Mainland China experiences a major natural disaster approximately every five years. A 7.9 magnitude earthquake on May 12, 2008 killed 69,000 people in Sichuan Province. The country has also been plagued by major floods and famine. Much of the disaster relief in the past ten to fifteen years has come from overseas. But recently, one of the highest-ranking officials from China took part in a televised address that demonstrated some of the latest technology that would make domestic disaster response more efficient. Modern China wants to begin to take care of their own programs.
The National Disaster Reduction Center
The National Disaster Reduction Center (NDRC) of the Ministry of Civil Affairs (MCA) is a specialized agency under the Chinese Government engaged in information services and supporting decisions on various natural disasters. It provides reference for disaster-management departments in their decision-making and technical support for China’s disaster-reduction undertakings by way of:
- collecting and analyzing disaster information,
- assessing disasters and emergency relief,
- and analyzing and studying disasters using such advanced technology such as remote sensing.
Non-Government Organizations such as the Amnity Foundation have been stepping in to educate local authorities on the various tiers of relief – from medical care, to counselling, to providing basic necessities such as food, water and temporary housing such as tents.
Intervention of foreign groups is slowly disappearing.
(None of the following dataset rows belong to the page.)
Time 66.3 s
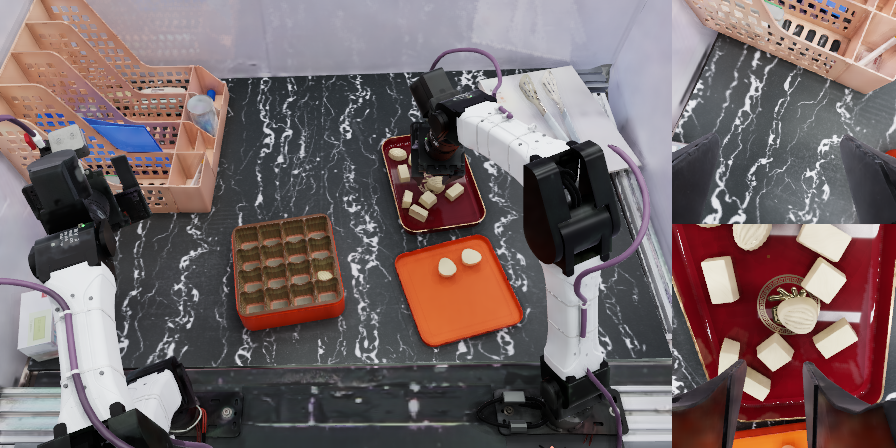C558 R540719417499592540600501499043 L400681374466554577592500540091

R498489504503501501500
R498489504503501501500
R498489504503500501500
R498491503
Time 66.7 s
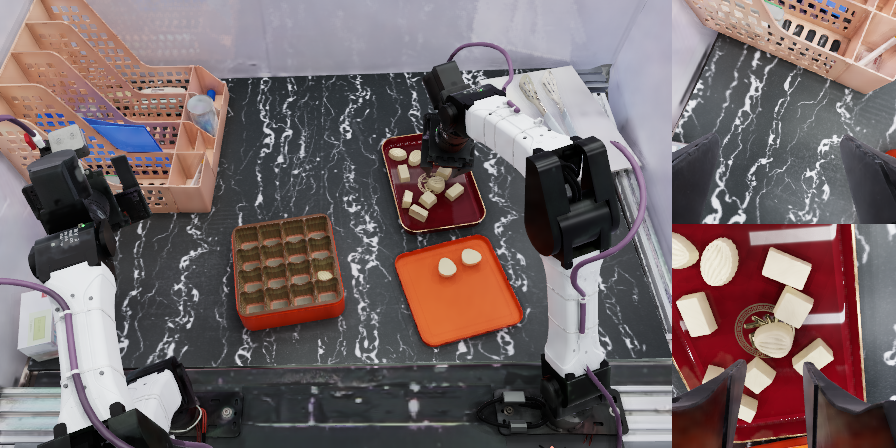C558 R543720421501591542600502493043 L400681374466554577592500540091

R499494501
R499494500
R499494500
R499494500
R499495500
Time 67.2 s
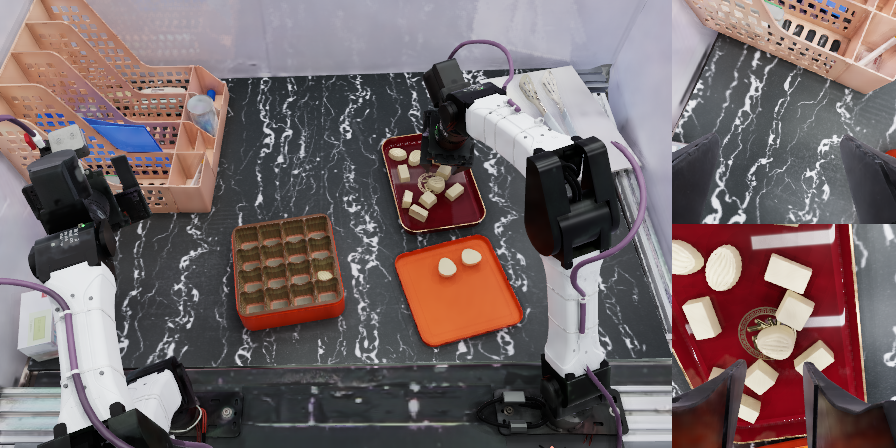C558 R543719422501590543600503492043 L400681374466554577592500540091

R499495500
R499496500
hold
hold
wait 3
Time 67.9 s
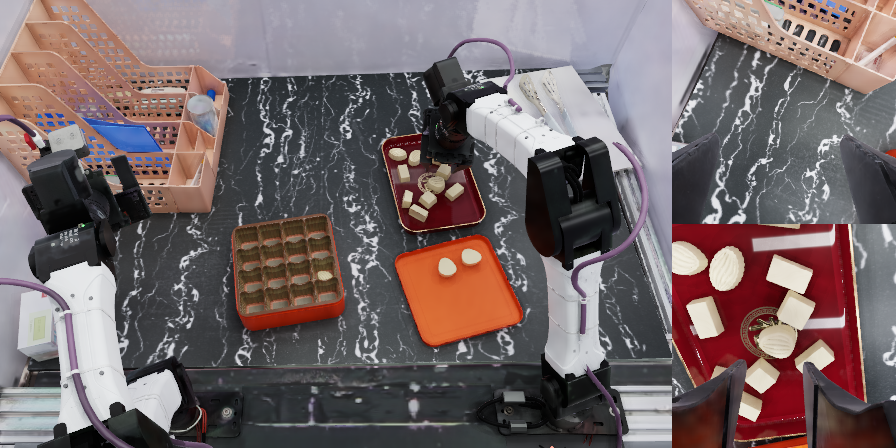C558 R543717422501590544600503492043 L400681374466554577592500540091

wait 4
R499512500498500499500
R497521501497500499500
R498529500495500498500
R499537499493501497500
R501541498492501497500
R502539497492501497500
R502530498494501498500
The building of a relationship with a trusted NGO or foundation in China means that when disaster strikes, the Chinese can marshal their own resources. This also reduces any legal liability by having the resources passed to a Chinese foundation and having them distribute and document where the monies are going. For example, if a Chinese disaster relief worker is injured, then the Chinese relief organization can be responsible for medical care.
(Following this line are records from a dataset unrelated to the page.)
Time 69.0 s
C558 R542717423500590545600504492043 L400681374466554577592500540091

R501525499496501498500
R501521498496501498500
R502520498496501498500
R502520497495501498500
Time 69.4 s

The China Earthquake Administration
The People’s Republic of China established a National Earthquake Administration in 1971 to take charge of monitoring, research, and emergency response for earthquakes. It was renamed China Earthquake Administration (CEA) in 1998, mandated by the Earthquake Prevention and Disaster Reduction Act of PRC under the State Council. Each provincial, autonomous regional, and centrally administrated municipal government also has its own earthquake administration that is under the direction of CEA.
Clearly we have been told that the Chinese do not want the great white savior entering their country with paternalistic attitudes. We have been told that, “We don’t need your help, but if you want to serve us, you are welcome to come.”
As it other areas such as religion, medicine and education, we must come to the Chinese as a colleague and trusted friend. The Chinese want to lead and we will serve them best if we follow.